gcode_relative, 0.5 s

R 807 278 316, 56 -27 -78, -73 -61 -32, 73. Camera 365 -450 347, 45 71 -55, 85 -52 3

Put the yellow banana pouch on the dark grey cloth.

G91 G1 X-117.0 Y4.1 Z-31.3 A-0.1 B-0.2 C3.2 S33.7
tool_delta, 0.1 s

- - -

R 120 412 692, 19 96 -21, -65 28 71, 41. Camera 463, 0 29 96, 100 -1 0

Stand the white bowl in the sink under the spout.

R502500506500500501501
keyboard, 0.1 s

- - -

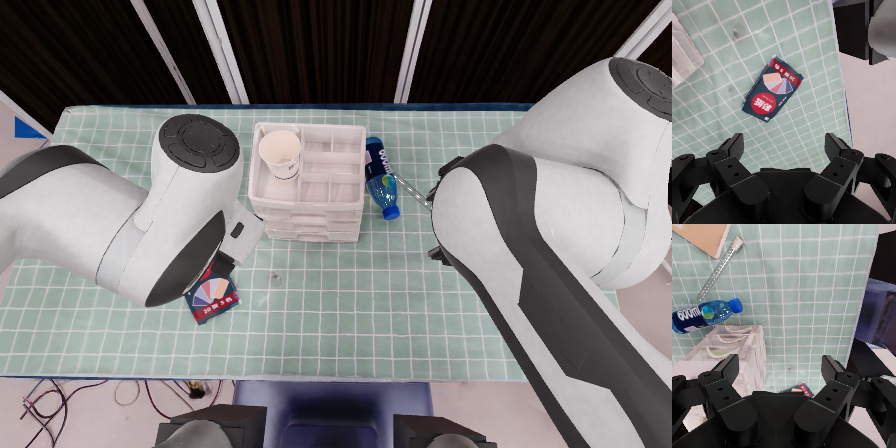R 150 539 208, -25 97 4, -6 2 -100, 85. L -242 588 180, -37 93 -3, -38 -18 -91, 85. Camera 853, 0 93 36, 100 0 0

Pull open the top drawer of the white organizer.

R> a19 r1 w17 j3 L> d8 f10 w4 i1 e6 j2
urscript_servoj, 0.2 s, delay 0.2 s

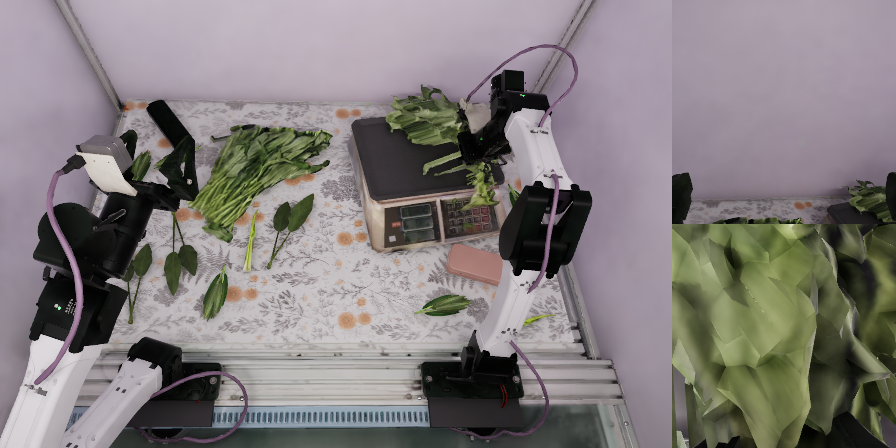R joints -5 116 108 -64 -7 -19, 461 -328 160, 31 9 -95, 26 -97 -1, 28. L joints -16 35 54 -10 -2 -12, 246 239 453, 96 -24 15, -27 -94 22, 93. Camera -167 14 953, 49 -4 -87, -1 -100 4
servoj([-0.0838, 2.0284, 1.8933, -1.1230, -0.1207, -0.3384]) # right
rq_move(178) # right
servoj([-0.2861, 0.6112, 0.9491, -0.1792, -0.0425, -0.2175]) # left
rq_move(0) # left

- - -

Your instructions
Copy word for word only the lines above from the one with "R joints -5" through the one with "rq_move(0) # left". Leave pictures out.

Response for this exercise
R joints -5 116 108 -64 -7 -19, 461 -328 160, 31 9 -95, 26 -97 -1, 28. L joints -16 35 54 -10 -2 -12, 246 239 453, 96 -24 15, -27 -94 22, 93. Camera -167 14 953, 49 -4 -87, -1 -100 4
servoj([-0.0838, 2.0284, 1.8933, -1.1230, -0.1207, -0.3384]) # right
rq_move(178) # right
servoj([-0.2861, 0.6112, 0.9491, -0.1792, -0.0425, -0.2175]) # left
rq_move(0) # left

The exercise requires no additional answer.